The new work, reported online this week (Oct. 4, 2006) in the Journal of Virology, describes the discovery of a peptide -- a small protein molecule -- that effectively blocks the influenza virus from attaching to and entering the cells of its host, thwarting its ability to replicate and infect more cells.
The new finding is important because it could make available a class of new antiviral drugs to prevent and treat influenza at a time when fear of a global pandemic is heightened and available antiviral drugs are losing their potency.
"This gives us another tool," says Stacey Schultz-Cherry, a UW-Madison professor of medical microbiology and immunology and the senior author of the new report. "We're quickly losing our antivirals."
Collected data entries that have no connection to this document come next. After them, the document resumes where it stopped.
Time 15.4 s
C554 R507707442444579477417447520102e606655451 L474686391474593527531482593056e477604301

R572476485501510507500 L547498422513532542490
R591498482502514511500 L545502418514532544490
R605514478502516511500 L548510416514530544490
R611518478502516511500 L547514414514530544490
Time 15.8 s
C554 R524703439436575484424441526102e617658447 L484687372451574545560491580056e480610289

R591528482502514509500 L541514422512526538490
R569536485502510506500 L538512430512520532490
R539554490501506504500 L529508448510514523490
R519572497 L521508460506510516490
The new drug, which was tested on cells in culture and in mice, conferred complete protection against infection and was highly effective in treating animals in the early stages of infection. Untreated infected animals typically died within a week. All of the infected animals treated with small doses of the drug at the onset of symptoms survived.
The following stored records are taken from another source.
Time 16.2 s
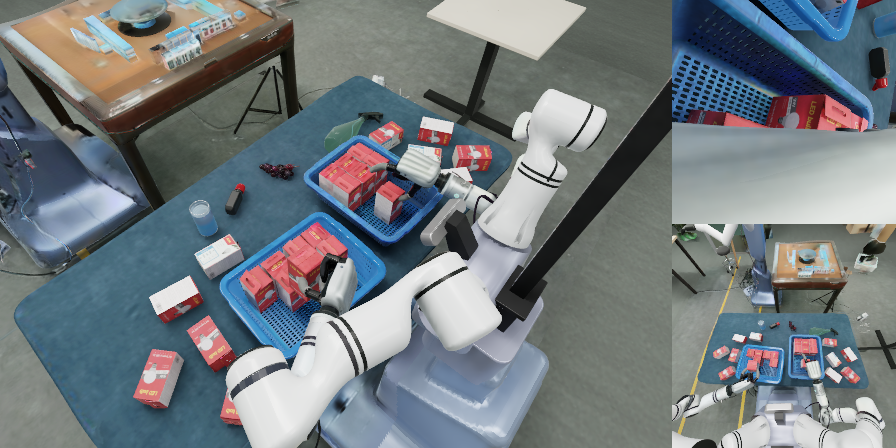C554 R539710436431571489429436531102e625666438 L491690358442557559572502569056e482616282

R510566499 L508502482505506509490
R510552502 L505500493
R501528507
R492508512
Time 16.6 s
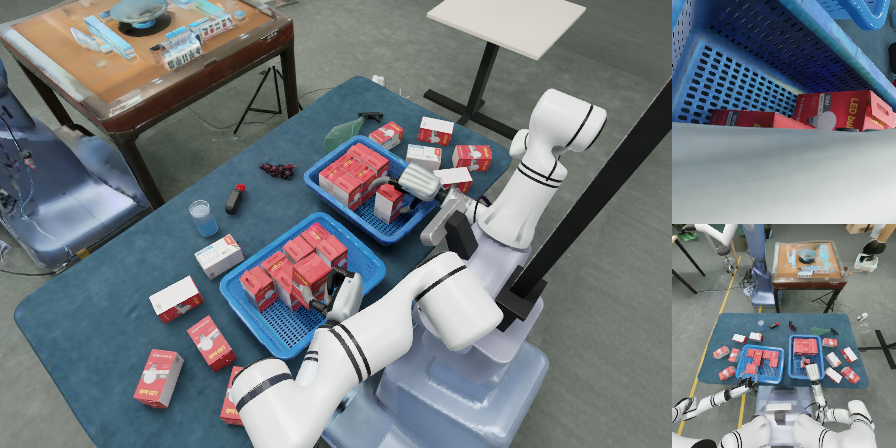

"Pretreatment with (the peptide) provided 100 percent protection against numerous subtypes (of flu), including the highly pathogenic H5N1 viruses...," according to the Journal of Virology report.
The new drug, known as "entry blocker," is a fragment of a larger human protein whose role in biology is to help things pass through membranes such as those that encapsulate cells.
Although the peptide's precise mechanism for thwarting flu remains to be deciphered, it seems to work by blocking the virus' ability to latch onto a key cell surface molecule that the virus uses to get inside cells. To survive and reproduce, viruses must gain access to cells where they make new infectious particles to infect yet more cells in a cascade of infection.
The scientific team emphasized that while the new drug shows great promise, much work remains to determine optimal dosage, efficacy and safety before the drug can be tested in a human patient. One possibility is that the new agent could be used as part of an anti-influenza cocktail of drugs, much like those used to treat HIV infection. The team hopes to move the research into preclinical phase as quickly as possible.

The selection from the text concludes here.